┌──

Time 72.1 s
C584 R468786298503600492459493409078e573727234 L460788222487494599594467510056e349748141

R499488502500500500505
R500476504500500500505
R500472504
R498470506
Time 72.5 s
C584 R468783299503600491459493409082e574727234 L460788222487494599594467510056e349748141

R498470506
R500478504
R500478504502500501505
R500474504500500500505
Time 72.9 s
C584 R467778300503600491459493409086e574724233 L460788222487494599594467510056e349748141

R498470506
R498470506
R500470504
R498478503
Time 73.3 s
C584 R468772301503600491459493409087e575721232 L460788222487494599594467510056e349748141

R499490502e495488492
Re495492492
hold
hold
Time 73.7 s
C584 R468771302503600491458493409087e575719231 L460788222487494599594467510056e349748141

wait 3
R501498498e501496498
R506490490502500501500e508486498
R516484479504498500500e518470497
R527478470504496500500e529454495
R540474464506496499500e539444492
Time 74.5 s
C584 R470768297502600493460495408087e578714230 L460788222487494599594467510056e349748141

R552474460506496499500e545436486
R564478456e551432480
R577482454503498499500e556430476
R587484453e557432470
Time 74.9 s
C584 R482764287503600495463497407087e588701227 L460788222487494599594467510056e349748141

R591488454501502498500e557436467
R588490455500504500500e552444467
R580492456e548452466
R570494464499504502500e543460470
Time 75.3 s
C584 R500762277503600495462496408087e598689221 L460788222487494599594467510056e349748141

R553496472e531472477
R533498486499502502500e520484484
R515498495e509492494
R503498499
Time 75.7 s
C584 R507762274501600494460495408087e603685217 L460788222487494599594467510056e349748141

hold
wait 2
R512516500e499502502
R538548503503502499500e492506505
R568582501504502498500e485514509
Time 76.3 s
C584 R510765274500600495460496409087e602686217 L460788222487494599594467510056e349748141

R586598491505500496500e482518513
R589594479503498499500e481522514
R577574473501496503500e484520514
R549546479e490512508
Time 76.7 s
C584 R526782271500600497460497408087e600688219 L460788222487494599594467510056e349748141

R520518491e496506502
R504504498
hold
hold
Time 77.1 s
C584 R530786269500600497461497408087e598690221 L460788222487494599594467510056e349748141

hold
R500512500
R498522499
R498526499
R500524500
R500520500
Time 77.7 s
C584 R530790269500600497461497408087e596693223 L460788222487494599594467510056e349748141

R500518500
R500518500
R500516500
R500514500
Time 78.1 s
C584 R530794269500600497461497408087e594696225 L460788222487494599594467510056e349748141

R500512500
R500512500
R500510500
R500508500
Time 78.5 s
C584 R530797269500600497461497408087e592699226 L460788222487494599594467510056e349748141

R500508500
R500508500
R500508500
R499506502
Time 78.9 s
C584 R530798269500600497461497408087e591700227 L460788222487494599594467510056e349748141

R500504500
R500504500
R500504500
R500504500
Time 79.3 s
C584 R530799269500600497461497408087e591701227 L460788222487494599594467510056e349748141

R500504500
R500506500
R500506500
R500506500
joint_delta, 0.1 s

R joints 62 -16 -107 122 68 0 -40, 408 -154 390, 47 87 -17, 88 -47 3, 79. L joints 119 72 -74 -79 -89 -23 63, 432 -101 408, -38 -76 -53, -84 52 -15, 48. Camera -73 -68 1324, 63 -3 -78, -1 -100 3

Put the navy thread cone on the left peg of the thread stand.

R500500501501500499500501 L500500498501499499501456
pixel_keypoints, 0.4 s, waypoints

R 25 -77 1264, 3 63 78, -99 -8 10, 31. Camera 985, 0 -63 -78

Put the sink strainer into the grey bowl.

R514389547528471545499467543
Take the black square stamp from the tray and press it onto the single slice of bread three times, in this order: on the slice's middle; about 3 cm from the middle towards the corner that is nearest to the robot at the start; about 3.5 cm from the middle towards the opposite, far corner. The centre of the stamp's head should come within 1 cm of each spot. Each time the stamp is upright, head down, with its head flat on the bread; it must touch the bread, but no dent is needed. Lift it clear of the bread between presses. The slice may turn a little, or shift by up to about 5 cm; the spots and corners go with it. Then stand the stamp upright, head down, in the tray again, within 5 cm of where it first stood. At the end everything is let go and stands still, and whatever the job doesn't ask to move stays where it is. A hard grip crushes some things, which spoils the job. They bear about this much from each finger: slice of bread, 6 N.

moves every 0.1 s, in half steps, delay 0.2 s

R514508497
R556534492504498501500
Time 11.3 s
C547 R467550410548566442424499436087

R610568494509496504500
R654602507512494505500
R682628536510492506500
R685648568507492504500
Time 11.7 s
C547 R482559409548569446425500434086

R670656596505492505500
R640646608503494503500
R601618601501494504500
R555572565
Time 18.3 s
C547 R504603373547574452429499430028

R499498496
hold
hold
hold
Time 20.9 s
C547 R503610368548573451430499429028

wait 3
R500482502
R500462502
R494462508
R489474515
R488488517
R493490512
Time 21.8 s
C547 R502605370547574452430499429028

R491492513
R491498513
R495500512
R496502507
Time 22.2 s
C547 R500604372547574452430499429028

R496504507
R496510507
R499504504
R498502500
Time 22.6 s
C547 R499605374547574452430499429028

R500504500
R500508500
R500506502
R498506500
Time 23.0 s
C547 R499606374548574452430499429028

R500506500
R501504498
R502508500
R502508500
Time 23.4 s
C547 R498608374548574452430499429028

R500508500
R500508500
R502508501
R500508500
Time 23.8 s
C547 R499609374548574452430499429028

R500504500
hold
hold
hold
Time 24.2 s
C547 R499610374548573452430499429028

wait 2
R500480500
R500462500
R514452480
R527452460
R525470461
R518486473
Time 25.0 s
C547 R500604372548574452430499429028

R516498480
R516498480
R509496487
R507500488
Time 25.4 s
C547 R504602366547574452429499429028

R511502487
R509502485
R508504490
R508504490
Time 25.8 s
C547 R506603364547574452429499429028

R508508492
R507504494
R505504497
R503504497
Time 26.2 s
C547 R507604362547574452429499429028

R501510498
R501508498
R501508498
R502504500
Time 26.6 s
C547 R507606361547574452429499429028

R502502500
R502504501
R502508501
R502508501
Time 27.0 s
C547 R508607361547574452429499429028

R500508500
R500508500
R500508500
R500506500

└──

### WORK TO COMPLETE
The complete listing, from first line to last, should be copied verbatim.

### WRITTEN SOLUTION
Time 72.1 s
C584 R468786298503600492459493409078e573727234 L460788222487494599594467510056e349748141

R499488502500500500505
R500476504500500500505
R500472504
R498470506
Time 72.5 s
C584 R468783299503600491459493409082e574727234 L460788222487494599594467510056e349748141

R498470506
R500478504
R500478504502500501505
R500474504500500500505
Time 72.9 s
C584 R467778300503600491459493409086e574724233 L460788222487494599594467510056e349748141

R498470506
R498470506
R500470504
R498478503
Time 73.3 s
C584 R468772301503600491459493409087e575721232 L460788222487494599594467510056e349748141

R499490502e495488492
Re495492492
hold
hold
Time 73.7 s
C584 R468771302503600491458493409087e575719231 L460788222487494599594467510056e349748141

wait 3
R501498498e501496498
R506490490502500501500e508486498
R516484479504498500500e518470497
R527478470504496500500e529454495
R540474464506496499500e539444492
Time 74.5 s
C584 R470768297502600493460495408087e578714230 L460788222487494599594467510056e349748141

R552474460506496499500e545436486
R564478456e551432480
R577482454503498499500e556430476
R587484453e557432470
Time 74.9 s
C584 R482764287503600495463497407087e588701227 L460788222487494599594467510056e349748141

R591488454501502498500e557436467
R588490455500504500500e552444467
R580492456e548452466
R570494464499504502500e543460470
Time 75.3 s
C584 R500762277503600495462496408087e598689221 L460788222487494599594467510056e349748141

R553496472e531472477
R533498486499502502500e520484484
R515498495e509492494
R503498499
Time 75.7 s
C584 R507762274501600494460495408087e603685217 L460788222487494599594467510056e349748141

hold
wait 2
R512516500e499502502
R538548503503502499500e492506505
R568582501504502498500e485514509
Time 76.3 s
C584 R510765274500600495460496409087e602686217 L460788222487494599594467510056e349748141

R586598491505500496500e482518513
R589594479503498499500e481522514
R577574473501496503500e484520514
R549546479e490512508
Time 76.7 s
C584 R526782271500600497460497408087e600688219 L460788222487494599594467510056e349748141

R520518491e496506502
R504504498
hold
hold
Time 77.1 s
C584 R530786269500600497461497408087e598690221 L460788222487494599594467510056e349748141

hold
R500512500
R498522499
R498526499
R500524500
R500520500
Time 77.7 s
C584 R530790269500600497461497408087e596693223 L460788222487494599594467510056e349748141

R500518500
R500518500
R500516500
R500514500
Time 78.1 s
C584 R530794269500600497461497408087e594696225 L460788222487494599594467510056e349748141

R500512500
R500512500
R500510500
R500508500
Time 78.5 s
C584 R530797269500600497461497408087e592699226 L460788222487494599594467510056e349748141

R500508500
R500508500
R500508500
R499506502
Time 78.9 s
C584 R530798269500600497461497408087e591700227 L460788222487494599594467510056e349748141

R500504500
R500504500
R500504500
R500504500
Time 79.3 s
C584 R530799269500600497461497408087e591701227 L460788222487494599594467510056e349748141

R500504500
R500506500
R500506500
R500506500
joint_delta, 0.1 s

R joints 62 -16 -107 122 68 0 -40, 408 -154 390, 47 87 -17, 88 -47 3, 79. L joints 119 72 -74 -79 -89 -23 63, 432 -101 408, -38 -76 -53, -84 52 -15, 48. Camera -73 -68 1324, 63 -3 -78, -1 -100 3

Put the navy thread cone on the left peg of the thread stand.

R500500501501500499500501 L500500498501499499501456
pixel_keypoints, 0.4 s, waypoints

R 25 -77 1264, 3 63 78, -99 -8 10, 31. Camera 985, 0 -63 -78

Put the sink strainer into the grey bowl.

R514389547528471545499467543
Take the black square stamp from the tray and press it onto the single slice of bread three times, in this order: on the slice's middle; about 3 cm from the middle towards the corner that is nearest to the robot at the start; about 3.5 cm from the middle towards the opposite, far corner. The centre of the stamp's head should come within 1 cm of each spot. Each time the stamp is upright, head down, with its head flat on the bread; it must touch the bread, but no dent is needed. Lift it clear of the bread between presses. The slice may turn a little, or shift by up to about 5 cm; the spots and corners go with it. Then stand the stamp upright, head down, in the tray again, within 5 cm of where it first stood. At the end everything is let go and stands still, and whatever the job doesn't ask to move stays where it is. A hard grip crushes some things, which spoils the job. They bear about this much from each finger: slice of bread, 6 N.

moves every 0.1 s, in half steps, delay 0.2 s

R514508497
R556534492504498501500
Time 11.3 s
C547 R467550410548566442424499436087

R610568494509496504500
R654602507512494505500
R682628536510492506500
R685648568507492504500
Time 11.7 s
C547 R482559409548569446425500434086

R670656596505492505500
R640646608503494503500
R601618601501494504500
R555572565
Time 18.3 s
C547 R504603373547574452429499430028

R499498496
hold
hold
hold
Time 20.9 s
C547 R503610368548573451430499429028

wait 3
R500482502
R500462502
R494462508
R489474515
R488488517
R493490512
Time 21.8 s
C547 R502605370547574452430499429028

R491492513
R491498513
R495500512
R496502507
Time 22.2 s
C547 R500604372547574452430499429028

R496504507
R496510507
R499504504
R498502500
Time 22.6 s
C547 R499605374547574452430499429028

R500504500
R500508500
R500506502
R498506500
Time 23.0 s
C547 R499606374548574452430499429028

R500506500
R501504498
R502508500
R502508500
Time 23.4 s
C547 R498608374548574452430499429028

R500508500
R500508500
R502508501
R500508500
Time 23.8 s
C547 R499609374548574452430499429028

R500504500
hold
hold
hold
Time 24.2 s
C547 R499610374548573452430499429028

wait 2
R500480500
R500462500
R514452480
R527452460
R525470461
R518486473
Time 25.0 s
C547 R500604372548574452430499429028

R516498480
R516498480
R509496487
R507500488
Time 25.4 s
C547 R504602366547574452429499429028

R511502487
R509502485
R508504490
R508504490
Time 25.8 s
C547 R506603364547574452429499429028

R508508492
R507504494
R505504497
R503504497
Time 26.2 s
C547 R507604362547574452429499429028

R501510498
R501508498
R501508498
R502504500
Time 26.6 s
C547 R507606361547574452429499429028

R502502500
R502504501
R502508501
R502508501
Time 27.0 s
C547 R508607361547574452429499429028

R500508500
R500508500
R500508500
R500506500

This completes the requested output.